Face to face requirements! This is unduly burdensome to a number of us.
"quality measures, which are a critical component of paying for value"
In addition to, by its very nature, being expensive to administer and crushingly bureaucratic, there is no evidence that so-called value based payment reduces costs or improves outcomes.
We still don't understand why the ACP supports it.

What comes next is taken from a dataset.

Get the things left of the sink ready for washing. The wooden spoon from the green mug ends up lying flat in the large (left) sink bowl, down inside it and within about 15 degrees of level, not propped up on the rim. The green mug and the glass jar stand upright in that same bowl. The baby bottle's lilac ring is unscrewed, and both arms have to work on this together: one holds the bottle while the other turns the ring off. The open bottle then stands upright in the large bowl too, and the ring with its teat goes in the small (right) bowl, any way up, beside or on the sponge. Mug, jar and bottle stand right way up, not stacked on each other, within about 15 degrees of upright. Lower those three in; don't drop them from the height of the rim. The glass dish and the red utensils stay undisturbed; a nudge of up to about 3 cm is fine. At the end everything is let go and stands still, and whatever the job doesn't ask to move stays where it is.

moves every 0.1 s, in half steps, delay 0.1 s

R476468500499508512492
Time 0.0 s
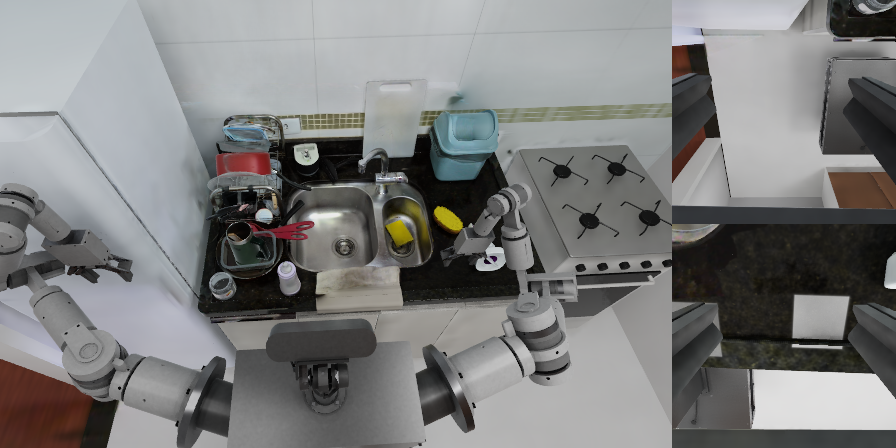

I think we all have those days when we feel we are documenting for billing rather than to toward some meangful data that reflects how we take care of patients - this has to change - the amount of documentation needed to satisfy some nonhealth care entity making sure there’s appropriate notes for a level code for reimbursement takes the pleasure away from practicing medicine
The idea behind hours of prior authorization for a referral is a new burden in the making . I understand the need to send a referral over to the specialist but thereafter the staff have to get on the phone to get an authorization from the insurance so patient can be seen!!!What is the purpose of this regulatory burden?? We don’t send patients to specialist ad hoc but do so because the patient needs expertise of which I have run out!!!someone needs to look into this to stop this utter waste of time and effort!
The true evil behind the ACP's beloved value based payment schemes:
http://thehealthcareblog.com/blog/2017/11/09/practicing-medicine-while-black/#comments
You're choosing to run with some very bad people here.